Exchange rate correction: adapting the Ukrainian economy to the realities of war
The sharp devaluation of the official hryvnia exchange rate by the National Bank of Ukraine (NBU) on July 21 was both a long-awaited and surprising event.
The national exchange rate has been fixed since the invasion of Russia on February 24. Meanwhile, the national economy contracted by 35-50% in the first months of the war and is expected to fall by a third in 2022 on an annual basis. In addition to the contraction of the economy, the budget quickly accumulated the budget deficit: for the first half of the year it amounted to 405 billion hryvnias (13.8 billion dollars, according to the rate fixed since Vladimir Putin ordered the Russian armed forces to invade Ukraine).
The NBU actively monetized the deficit by buying government bonds. The war stimulated the non-monetary drivers of inflation; a market deficit for certain products, much higher transport logistics costs, great uncertainty and poor market expectations. As a result, the consumer price index reached 21.5% in June, on an annual basis, twice as much as for the whole of 2021.
The certain recovery of economic activity since April, as well as the additional need to import military equipment, caused the acceleration of imports which rapidly depleted foreign exchange reserves. Balancing the foreign exchange market with a fixed exchange rate, the NBU lost $4.8 billion in international reserves during the four months of the war, or 17% of its size at the end of February. In total, the NBU sold $11.4 billion for the period.
Therefore, the NBU tried to deal with macroeconomic imbalances by raising the discount rate to 25% on June 3. However, it did not reverse the flow in favor of hryvnia assets as believed by the banking authorities, with whom they used to justify their decision. . As a result, the exchange rate correction has become inevitable. The only concern has been the timing and magnitude of this change.
On the other hand, the depth of the official devaluation was surprisingly high – the hryvnia/dollar rate rose overnight from 29.25 to 36.57, and the economy lost one of its main points of devaluation. anchoring of inflation, which can further deteriorate inflationary expectations.
The market has since begun to probe the buying capacity margins, which will define the extent of acceptable price corrections. Speculative runs have already started at street counters, where the hryvnia/dollar rate for a week after the devaluation soared, reaching 41₴/$1, and even more, at one point.
A certain optimism, concerning the limited influence of devaluation on the rate of inflation, may follow a sharp fall in the incomes of consumers who have been affected by the war. Additionally, “speculative money” was restricted during the hype mentioned above. However, the general shift in the price list cannot be avoided due to the correction of costs involving imported components.

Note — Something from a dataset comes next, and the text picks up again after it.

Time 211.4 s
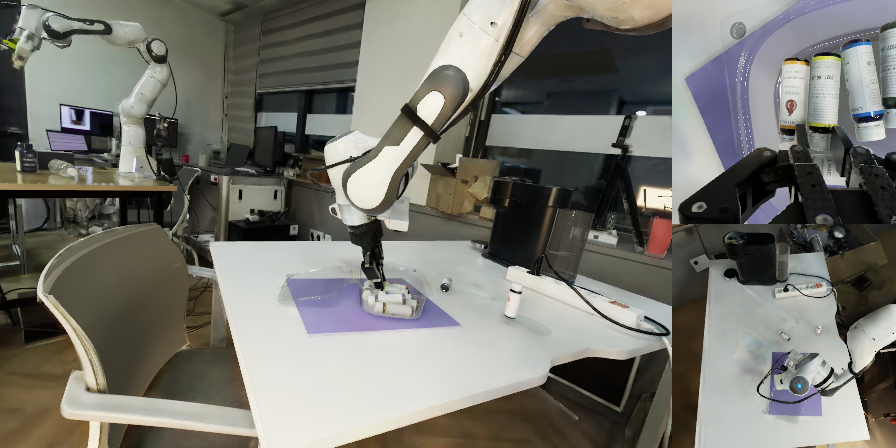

The positive effects of devaluation predominate
The latter resolutely discharged the maintenance of the fixed exchange rate. In July, the NBU was able to purchase foreign currency to fill its reserves to the tune of $900 million. The budget will benefit from import taxation (import VAT and import duties were reinstated on July 7 after being suspended at the start of the war).
International aid received by Ukraine is becoming much larger in its hryvnia equivalent and exporters now have a chance to improve their financial situation as the NBU has most likely coordinated its movements to coincide with the release of grain exports from Ukrainian Black Sea ports. Domestic producers should benefit from less pressure from imports, which means that more resources can be targeted towards local manufacturing.

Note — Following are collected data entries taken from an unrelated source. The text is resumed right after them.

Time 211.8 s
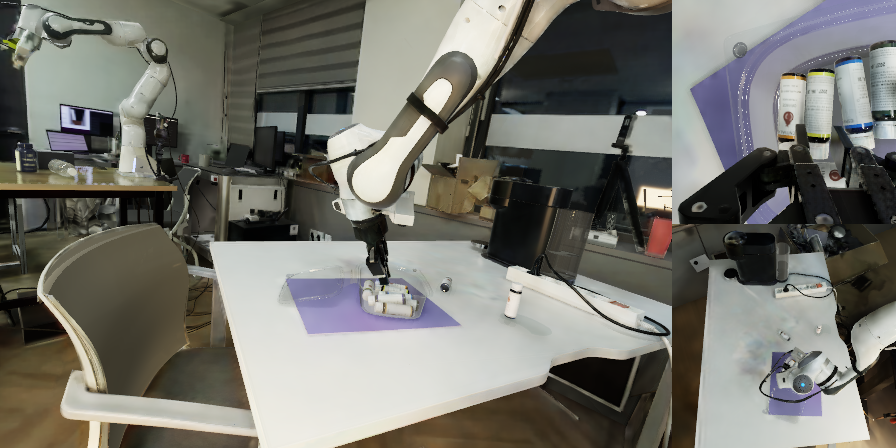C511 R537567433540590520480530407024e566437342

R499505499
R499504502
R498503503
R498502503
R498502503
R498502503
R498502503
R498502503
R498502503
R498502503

Losing price competitiveness in the market for finished products exported to Ukraine, foreign partners could benefit from growing demand for equipment, processing of agricultural products, locally supplied utilities – water, energy supply and heating – as well as other goods and services that will be needed once the territories occupied by Russia in the east and south of Ukraine have been liberated.
While developing its policy, the Ukrainian government should mitigate potential devaluation risks and accelerate its expected positive impact on short-term growth and local incomes. Its main priorities should be: the promotion of exports, cooperation with its European partners to solve transport problems and bottlenecks at borders; the forced resumption of domestic production (this may include the resumption of foreign direct investment inflows into relatively safe regions that are covered by appropriate international insurance instruments); efficient allocation of increased budget revenues for proper service of social payments and salaries in the budget sector; domestic sales support; and investments in the recovery of damaged assets.
Recent measures taken by the NBU, including sharp increases in discount and exchange rates, facilitate the task of institutionally improving Ukraine’s monetary policy. By relying on rational reactions common to quantitative monetary regulations in times of war, the bank risks more unexpected hyperreactions from economic agents, which can aggravate macroeconomic imbalances.
The NBU should be more predictable at a time when the country faces the largest and bloodiest invasion from Europe since World War II. Its communication with the government must allow for consolidated complementary policies instead of consecutive ad hoc reflexive reactions.